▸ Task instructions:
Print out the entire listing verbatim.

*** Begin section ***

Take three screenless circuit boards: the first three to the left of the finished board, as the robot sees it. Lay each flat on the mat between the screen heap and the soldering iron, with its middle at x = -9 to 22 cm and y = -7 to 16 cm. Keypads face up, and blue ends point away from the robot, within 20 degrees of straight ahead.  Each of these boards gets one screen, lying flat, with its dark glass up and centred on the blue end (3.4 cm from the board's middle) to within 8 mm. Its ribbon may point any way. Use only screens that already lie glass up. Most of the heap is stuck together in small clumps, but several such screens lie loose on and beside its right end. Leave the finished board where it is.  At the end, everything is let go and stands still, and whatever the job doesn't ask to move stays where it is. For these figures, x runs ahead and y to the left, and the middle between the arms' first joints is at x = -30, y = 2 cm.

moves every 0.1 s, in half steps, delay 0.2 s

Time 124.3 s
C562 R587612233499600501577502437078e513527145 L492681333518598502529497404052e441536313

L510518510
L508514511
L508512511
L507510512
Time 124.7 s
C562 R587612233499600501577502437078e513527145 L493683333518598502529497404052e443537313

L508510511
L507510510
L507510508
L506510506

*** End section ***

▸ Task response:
Take three screenless circuit boards: the first three to the left of the finished board, as the robot sees it. Lay each flat on the mat between the screen heap and the soldering iron, with its middle at x = -9 to 22 cm and y = -7 to 16 cm. Keypads face up, and blue ends point away from the robot, within 20 degrees of straight ahead.  Each of these boards gets one screen, lying flat, with its dark glass up and centred on the blue end (3.4 cm from the board's middle) to within 8 mm. Its ribbon may point any way. Use only screens that already lie glass up. Most of the heap is stuck together in small clumps, but several such screens lie loose on and beside its right end. Leave the finished board where it is.  At the end, everything is let go and stands still, and whatever the job doesn't ask to move stays where it is. For these figures, x runs ahead and y to the left, and the middle between the arms' first joints is at x = -30, y = 2 cm.

moves every 0.1 s, in half steps, delay 0.2 s

Time 124.3 s
C562 R587612233499600501577502437078e513527145 L492681333518598502529497404052e441536313

L510518510
L508514511
L508512511
L507510512
Time 124.7 s
C562 R587612233499600501577502437078e513527145 L493683333518598502529497404052e443537313

L508510511
L507510510
L507510508
L506510506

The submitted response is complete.